Each Client object holds a pool of connections. Here's how Hyper's Pool is defined in version 0.11.0:
pub struct Pool<T> {
inner: Rc<RefCell<PoolInner<T>>>,
}
As inner is reference-counted with an Rc and borrow-checked in run-time with RefCell, the pool is certainly not thread-safe. When you tried to move that Client to a new thread, that object would be holding a pool that lives in another thread, which would have been a source of data races.

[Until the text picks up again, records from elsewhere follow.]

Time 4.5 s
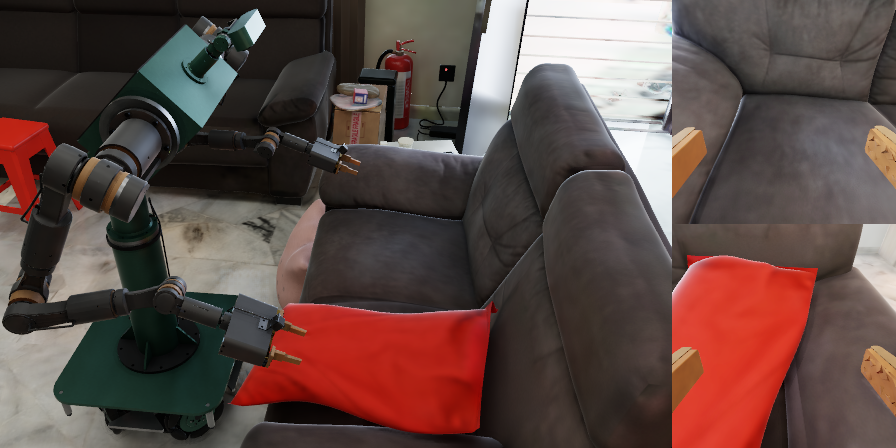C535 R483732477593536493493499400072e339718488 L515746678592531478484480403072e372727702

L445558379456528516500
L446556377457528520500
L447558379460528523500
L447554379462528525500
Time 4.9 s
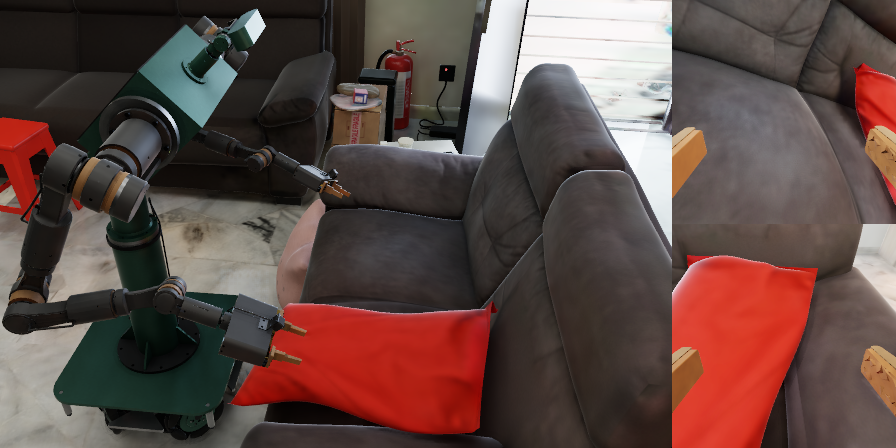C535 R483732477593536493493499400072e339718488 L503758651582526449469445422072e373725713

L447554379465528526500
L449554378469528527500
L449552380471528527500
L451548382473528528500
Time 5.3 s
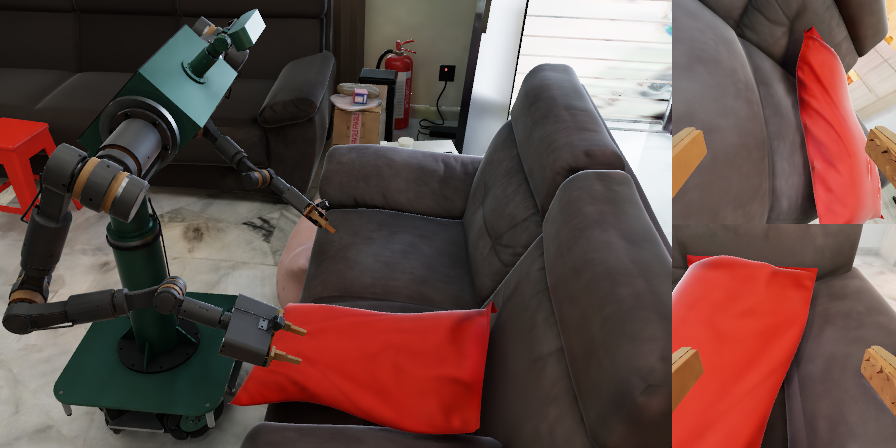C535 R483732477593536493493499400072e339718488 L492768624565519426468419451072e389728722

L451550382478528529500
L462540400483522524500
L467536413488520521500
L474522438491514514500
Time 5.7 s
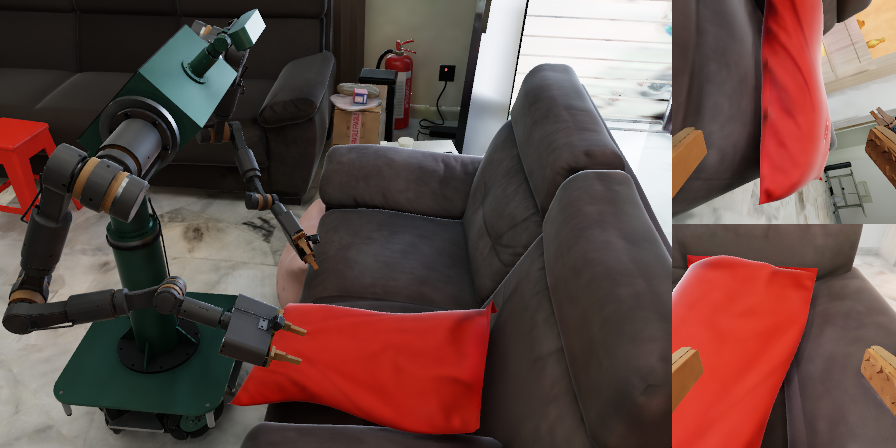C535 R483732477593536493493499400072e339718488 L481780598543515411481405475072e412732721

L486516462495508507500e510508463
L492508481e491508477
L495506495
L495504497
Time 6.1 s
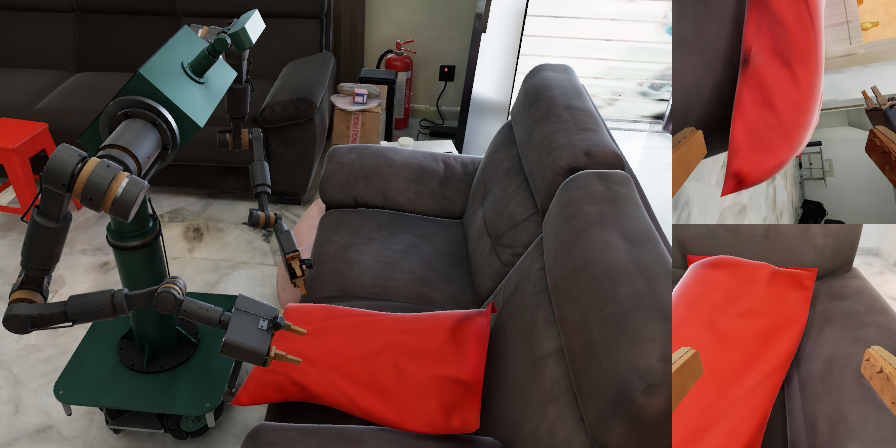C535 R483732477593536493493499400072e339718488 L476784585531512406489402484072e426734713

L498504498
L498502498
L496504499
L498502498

This implementation is understandable. Attempting to reuse an HTTP connection across multiple threads is not very usual, as it requires synchronized access to a resource that is mostly I/O intensive. This couples pretty well with Tokio's asynchronous nature. It is actually more reasonable to perform multiple requests in the same thread, and let Tokio's core take care of sending messages and receiving them asynchronously, without waiting for each response in sequence. Moreover, computationally intensive tasks can be executed by a CPU pool from futures_cpupool. With that in mind, the code below works fine:
extern crate tokio_core;
extern crate hyper;
extern crate futures;
extern crate futures_cpupool;
use tokio_core::reactor::Core;
use hyper::client::Client;
use futures::Future;
use futures_cpupool::CpuPool;
fn main() {
let mut core = Core::new().unwrap();
let handle = core.handle();
let client = Client::new(&handle.clone());
let pool = CpuPool::new(1);
println!("Begin!");
let req = client.get("http://google.com".parse().unwrap())
.and_then(|res| {
println!("Response: {}", res.status());
Ok(())
});
let intensive = pool.spawn_fn(|| {
println!("I'm working hard!!!");
std::thread::sleep(std::time::Duration::from_secs(1));
println!("Phew!");
Ok(())
});
let task = req.join(intensive)
.map(|_|{
println!("End!");
});
core.run(task).unwrap();
}
If the response is not received too late, the output will be:
Begin!
I'm working hard!!!
Response: 302 Found
Phew!
End!
If you have multiple tasks running in separate threads, the problem becomes open-ended, since there are multiple architectures feasible. One of them is to delegate all communications to a single actor, thus requiring all other worker threads to send their data to it. Alternatively, you can have one client object to each worker, thus also having separate connection pools.